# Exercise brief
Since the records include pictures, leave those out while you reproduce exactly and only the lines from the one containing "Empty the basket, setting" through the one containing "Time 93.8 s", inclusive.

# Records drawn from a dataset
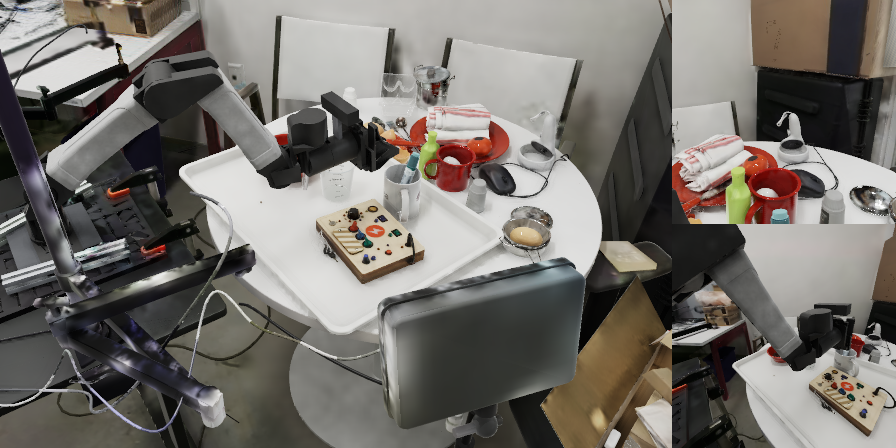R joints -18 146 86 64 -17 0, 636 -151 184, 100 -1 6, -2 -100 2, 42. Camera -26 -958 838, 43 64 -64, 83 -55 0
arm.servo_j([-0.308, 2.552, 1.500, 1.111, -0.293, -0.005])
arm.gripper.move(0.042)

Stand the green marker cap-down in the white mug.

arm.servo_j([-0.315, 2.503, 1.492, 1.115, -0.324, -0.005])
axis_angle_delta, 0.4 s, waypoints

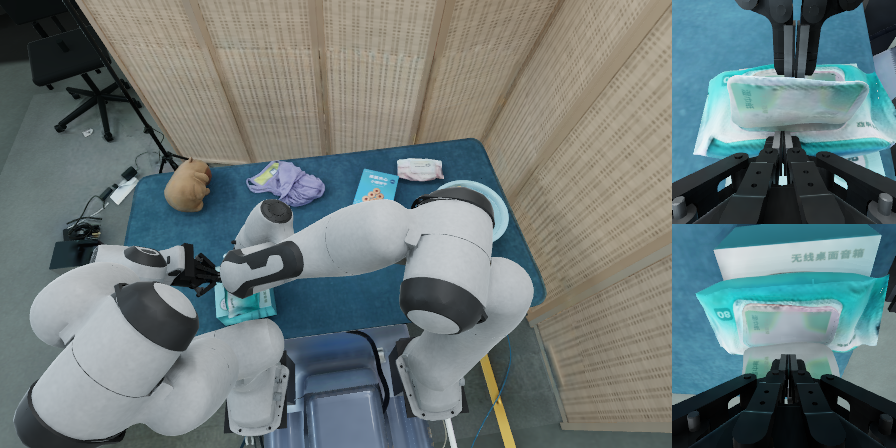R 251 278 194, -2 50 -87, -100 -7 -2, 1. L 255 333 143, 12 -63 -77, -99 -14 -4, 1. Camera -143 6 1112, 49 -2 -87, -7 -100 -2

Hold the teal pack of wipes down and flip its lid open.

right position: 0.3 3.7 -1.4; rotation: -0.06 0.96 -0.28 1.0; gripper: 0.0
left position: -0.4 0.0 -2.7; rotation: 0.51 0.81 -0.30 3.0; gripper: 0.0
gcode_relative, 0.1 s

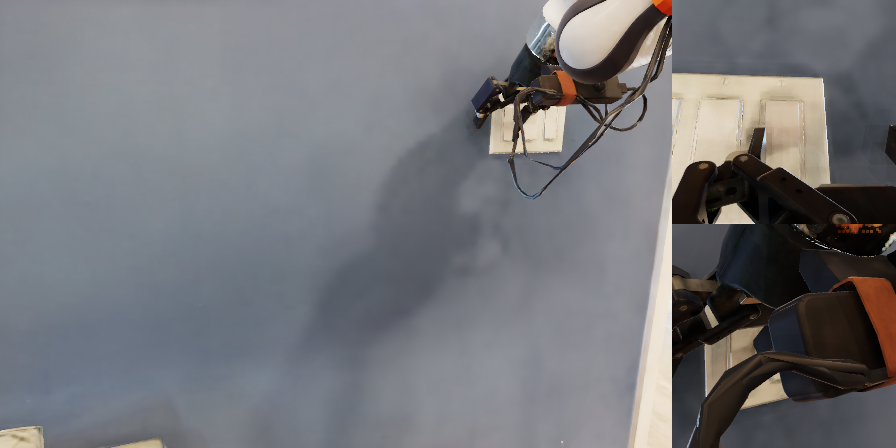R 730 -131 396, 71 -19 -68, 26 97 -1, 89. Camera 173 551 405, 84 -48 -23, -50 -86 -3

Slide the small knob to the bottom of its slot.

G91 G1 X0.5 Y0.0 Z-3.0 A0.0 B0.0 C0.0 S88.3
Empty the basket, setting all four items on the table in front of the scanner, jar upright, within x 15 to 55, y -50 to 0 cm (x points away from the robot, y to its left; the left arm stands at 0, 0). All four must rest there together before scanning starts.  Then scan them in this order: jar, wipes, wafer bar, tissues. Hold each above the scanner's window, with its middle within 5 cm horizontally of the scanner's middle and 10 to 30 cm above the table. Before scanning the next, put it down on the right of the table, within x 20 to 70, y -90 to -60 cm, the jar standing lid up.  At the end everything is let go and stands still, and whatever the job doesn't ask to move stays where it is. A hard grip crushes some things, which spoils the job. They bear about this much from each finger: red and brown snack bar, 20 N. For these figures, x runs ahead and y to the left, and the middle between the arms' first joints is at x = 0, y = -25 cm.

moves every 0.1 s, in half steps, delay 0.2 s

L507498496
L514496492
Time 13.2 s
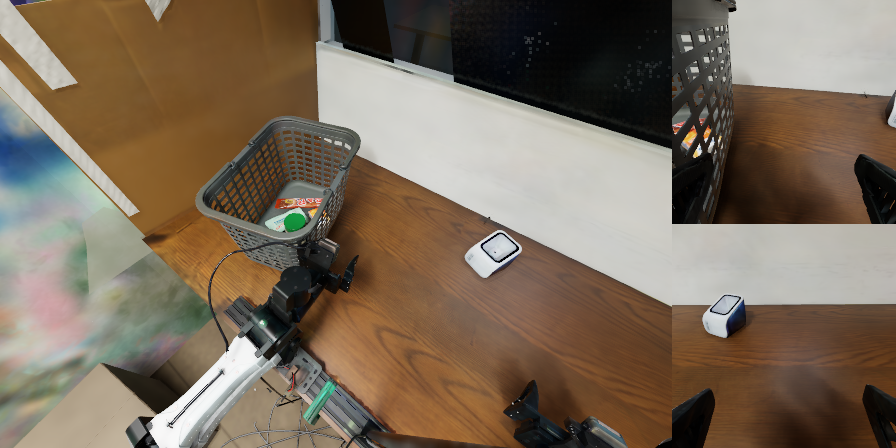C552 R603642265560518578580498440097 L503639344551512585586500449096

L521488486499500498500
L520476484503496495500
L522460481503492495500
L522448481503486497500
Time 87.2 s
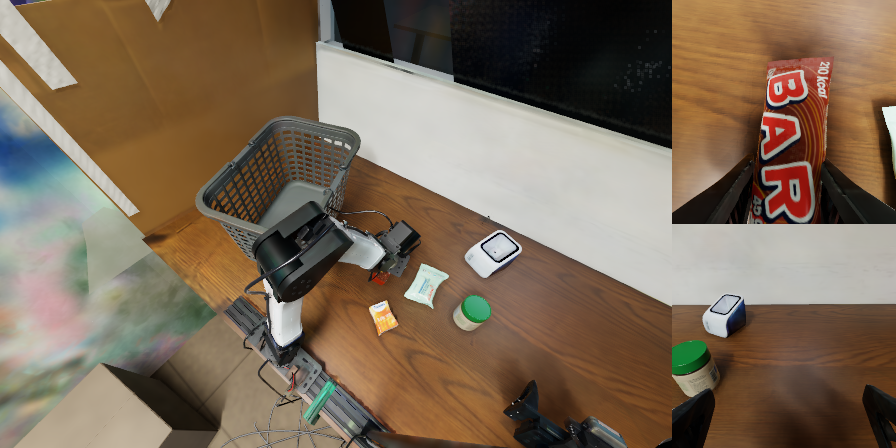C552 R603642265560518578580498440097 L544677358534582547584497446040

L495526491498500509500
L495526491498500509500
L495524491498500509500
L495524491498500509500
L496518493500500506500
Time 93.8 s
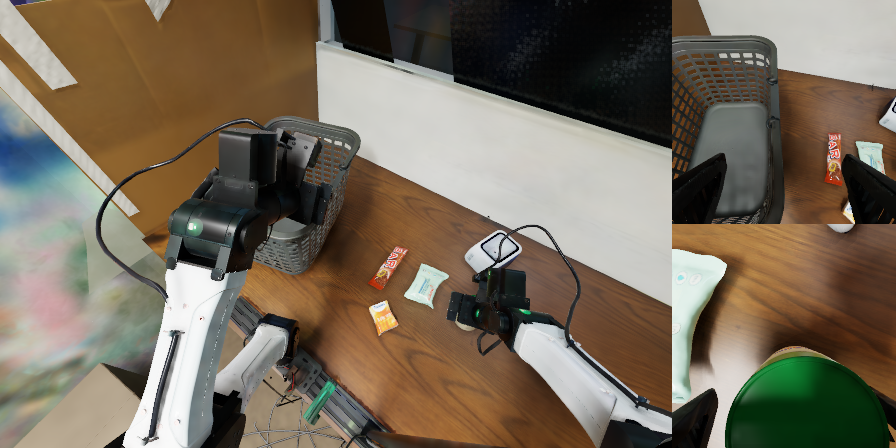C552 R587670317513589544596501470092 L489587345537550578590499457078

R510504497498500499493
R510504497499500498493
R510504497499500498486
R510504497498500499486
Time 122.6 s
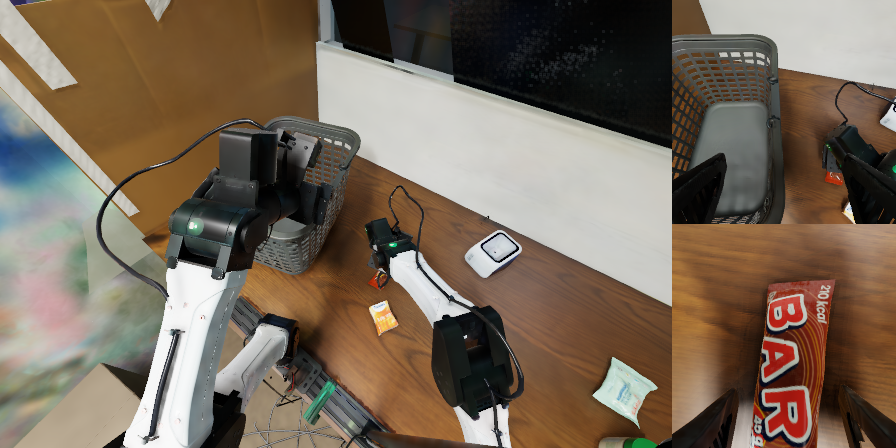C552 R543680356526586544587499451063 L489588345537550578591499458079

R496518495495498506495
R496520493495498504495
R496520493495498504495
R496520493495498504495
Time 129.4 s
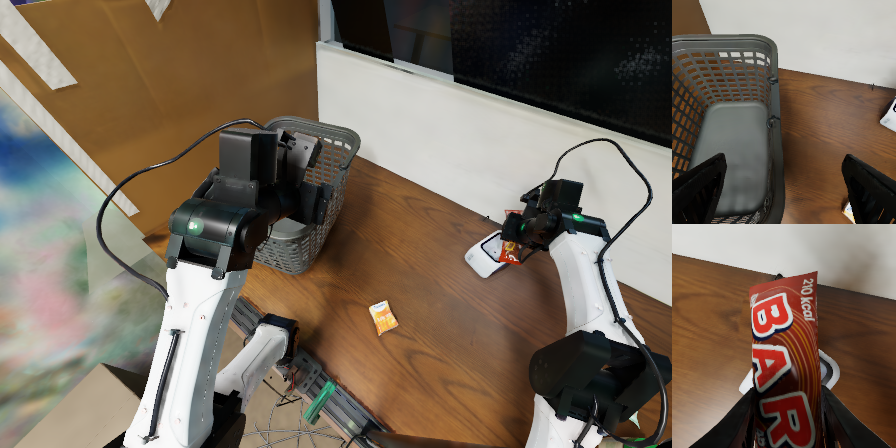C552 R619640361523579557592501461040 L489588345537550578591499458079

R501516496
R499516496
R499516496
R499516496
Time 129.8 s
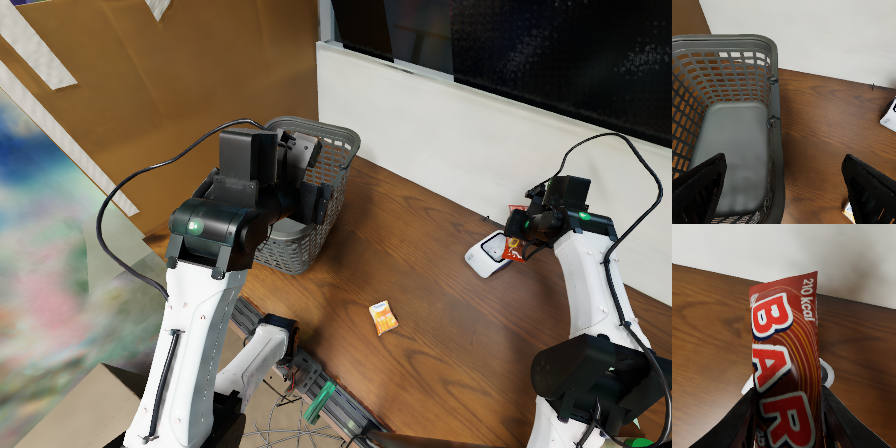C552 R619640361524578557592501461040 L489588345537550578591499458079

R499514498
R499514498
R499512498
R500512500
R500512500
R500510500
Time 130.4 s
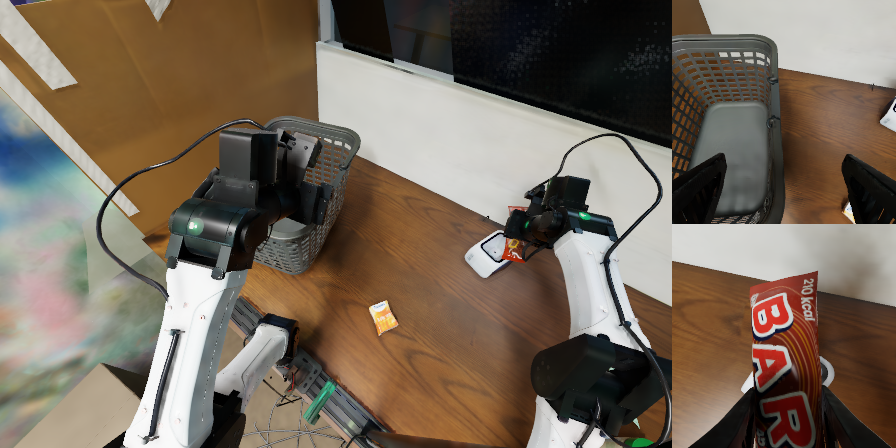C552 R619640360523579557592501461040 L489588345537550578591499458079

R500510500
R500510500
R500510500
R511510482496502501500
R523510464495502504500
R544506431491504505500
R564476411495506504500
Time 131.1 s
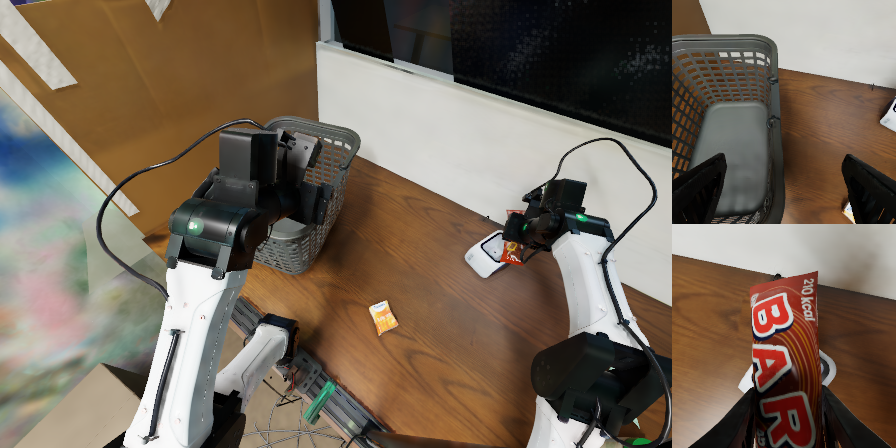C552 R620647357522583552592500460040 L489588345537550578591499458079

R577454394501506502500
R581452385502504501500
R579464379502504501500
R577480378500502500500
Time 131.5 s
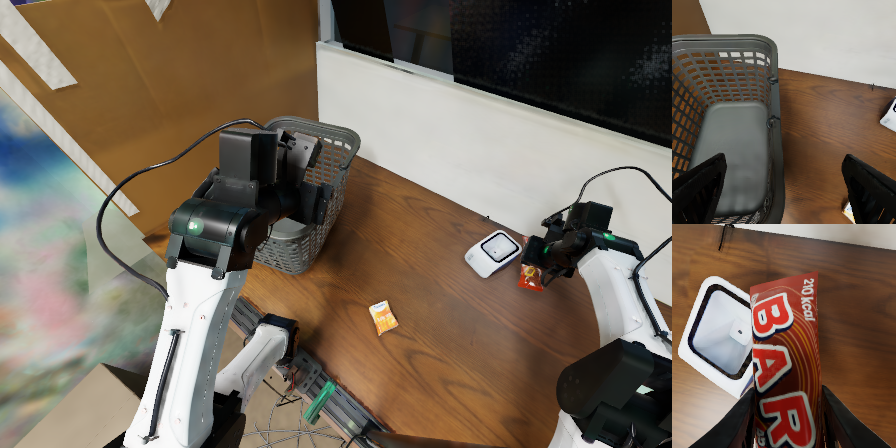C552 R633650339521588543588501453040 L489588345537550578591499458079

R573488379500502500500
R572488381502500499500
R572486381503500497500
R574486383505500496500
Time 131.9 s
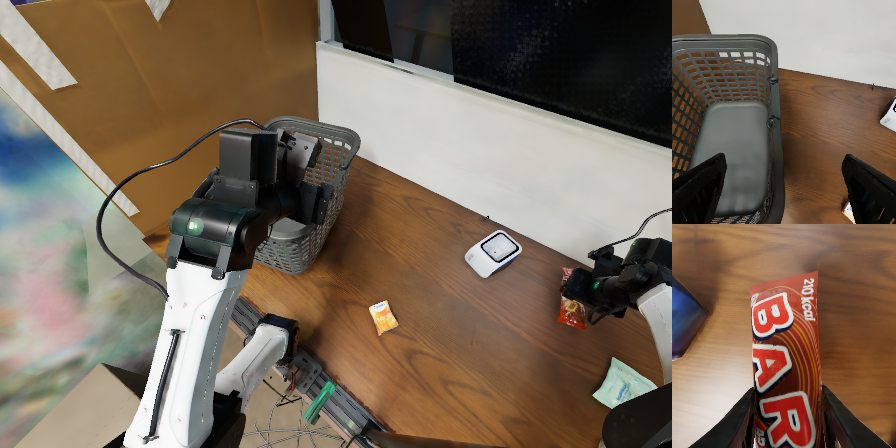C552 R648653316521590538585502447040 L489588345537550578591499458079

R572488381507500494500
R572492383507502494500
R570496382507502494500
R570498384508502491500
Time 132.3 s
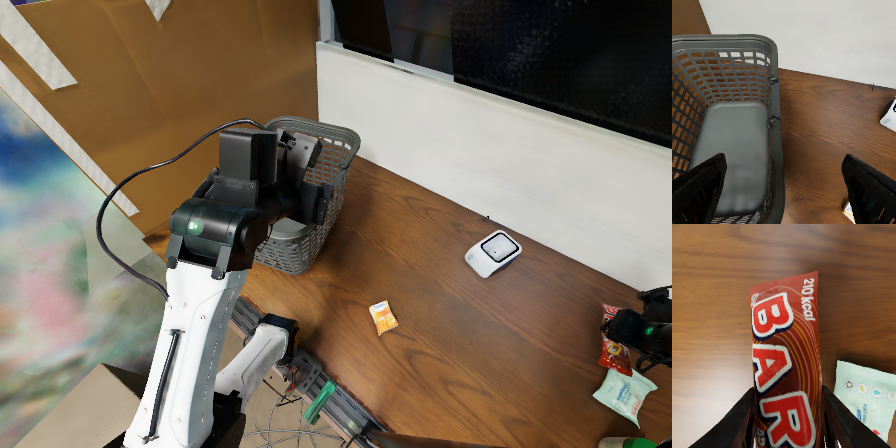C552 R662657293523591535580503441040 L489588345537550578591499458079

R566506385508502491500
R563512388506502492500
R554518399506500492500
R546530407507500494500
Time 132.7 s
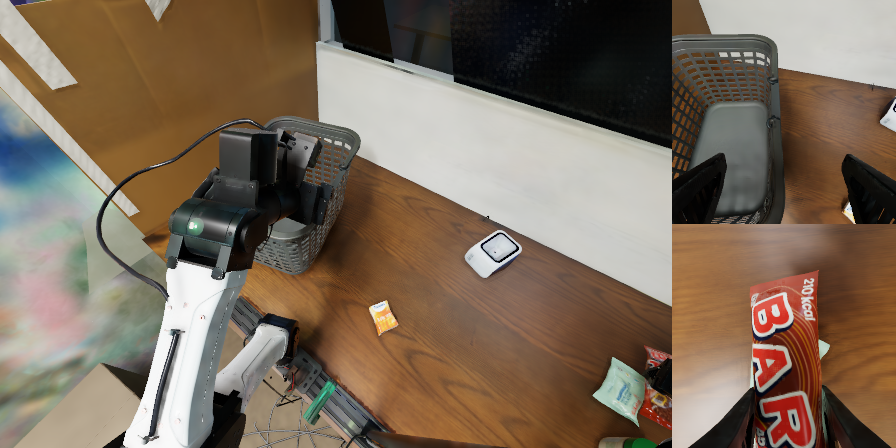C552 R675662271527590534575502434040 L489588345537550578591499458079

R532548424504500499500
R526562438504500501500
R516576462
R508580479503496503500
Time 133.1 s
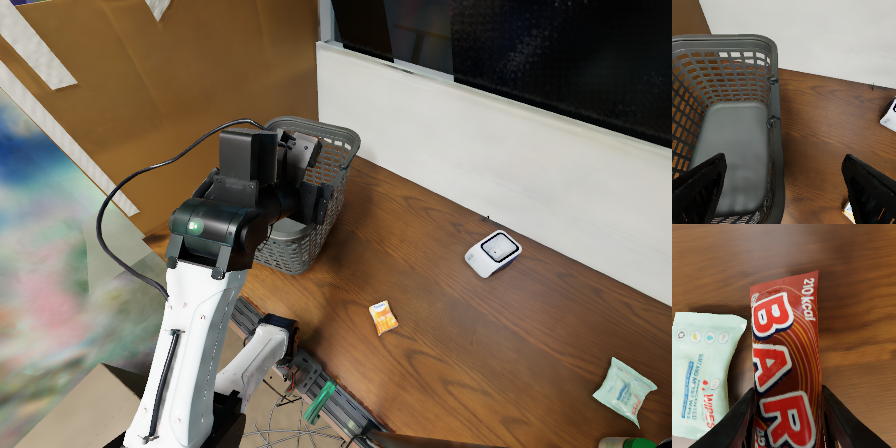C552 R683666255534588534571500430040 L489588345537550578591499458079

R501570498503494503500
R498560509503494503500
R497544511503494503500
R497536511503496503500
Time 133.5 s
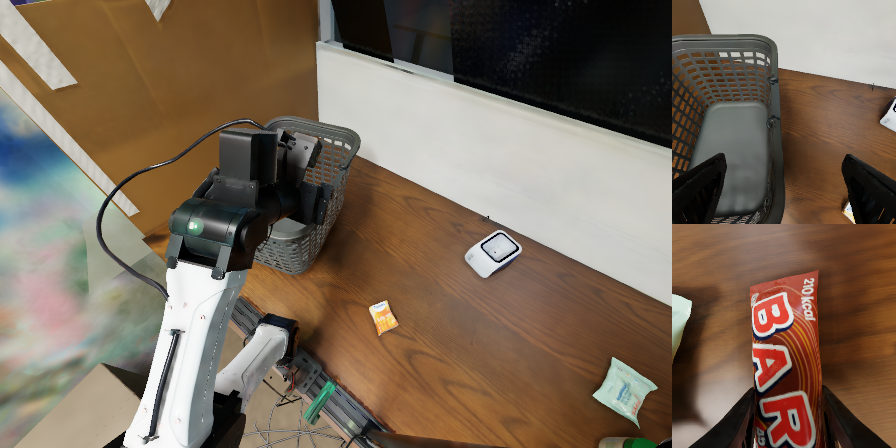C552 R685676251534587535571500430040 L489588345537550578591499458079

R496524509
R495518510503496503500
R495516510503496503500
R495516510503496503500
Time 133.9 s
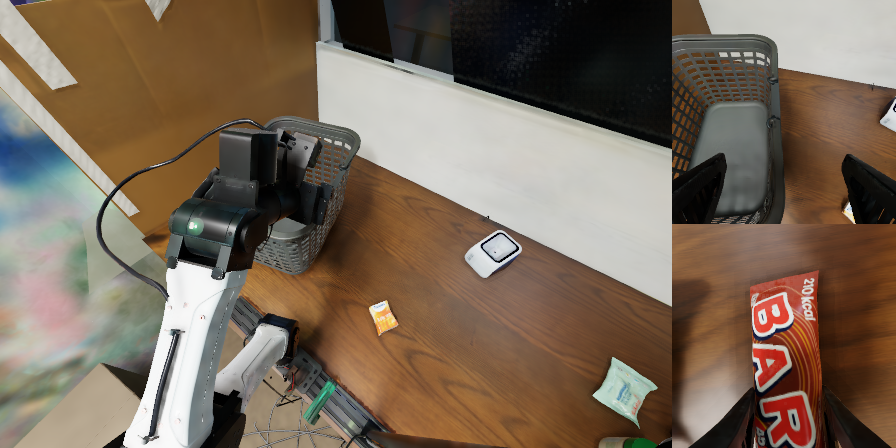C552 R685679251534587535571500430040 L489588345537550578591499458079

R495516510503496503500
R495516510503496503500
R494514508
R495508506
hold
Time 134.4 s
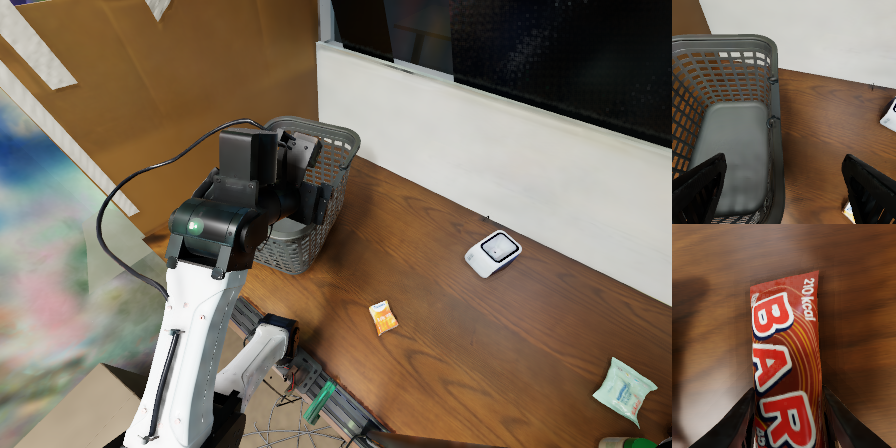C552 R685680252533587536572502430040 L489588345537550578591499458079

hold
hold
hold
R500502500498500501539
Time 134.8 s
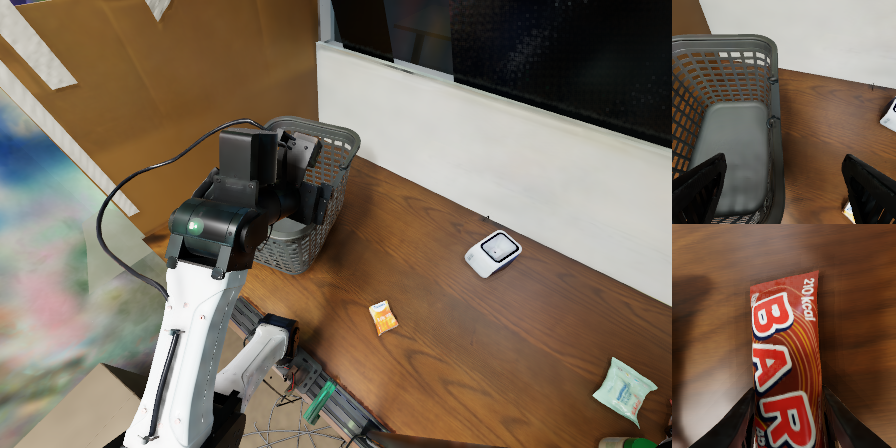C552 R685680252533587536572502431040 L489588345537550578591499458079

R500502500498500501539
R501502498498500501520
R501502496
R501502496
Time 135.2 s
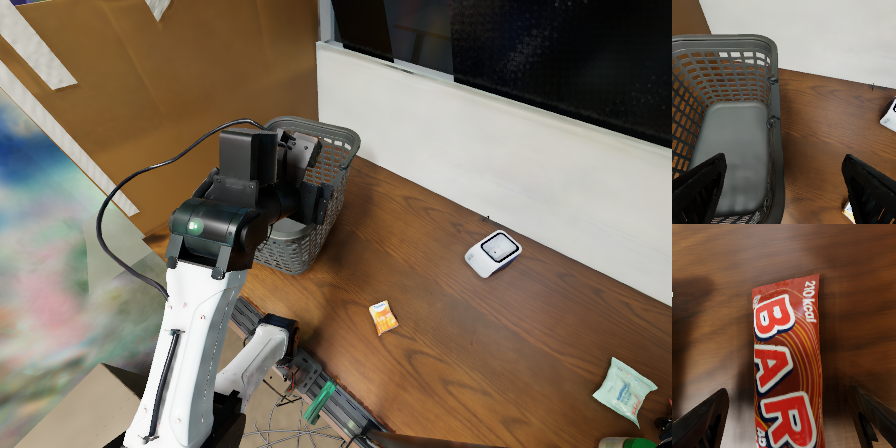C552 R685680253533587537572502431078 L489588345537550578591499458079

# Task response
Empty the basket, setting all four items on the table in front of the scanner, jar upright, within x 15 to 55, y -50 to 0 cm (x points away from the robot, y to its left; the left arm stands at 0, 0). All four must rest there together before scanning starts.  Then scan them in this order: jar, wipes, wafer bar, tissues. Hold each above the scanner's window, with its middle within 5 cm horizontally of the scanner's middle and 10 to 30 cm above the table. Before scanning the next, put it down on the right of the table, within x 20 to 70, y -90 to -60 cm, the jar standing lid up.  At the end everything is let go and stands still, and whatever the job doesn't ask to move stays where it is. A hard grip crushes some things, which spoils the job. They bear about this much from each finger: red and brown snack bar, 20 N. For these figures, x runs ahead and y to the left, and the middle between the arms' first joints is at x = 0, y = -25 cm.

moves every 0.1 s, in half steps, delay 0.2 s

L507498496
L514496492
Time 13.2 s
C552 R603642265560518578580498440097 L503639344551512585586500449096

L521488486499500498500
L520476484503496495500
L522460481503492495500
L522448481503486497500
Time 87.2 s
C552 R603642265560518578580498440097 L544677358534582547584497446040

L495526491498500509500
L495526491498500509500
L495524491498500509500
L495524491498500509500
L496518493500500506500
Time 93.8 s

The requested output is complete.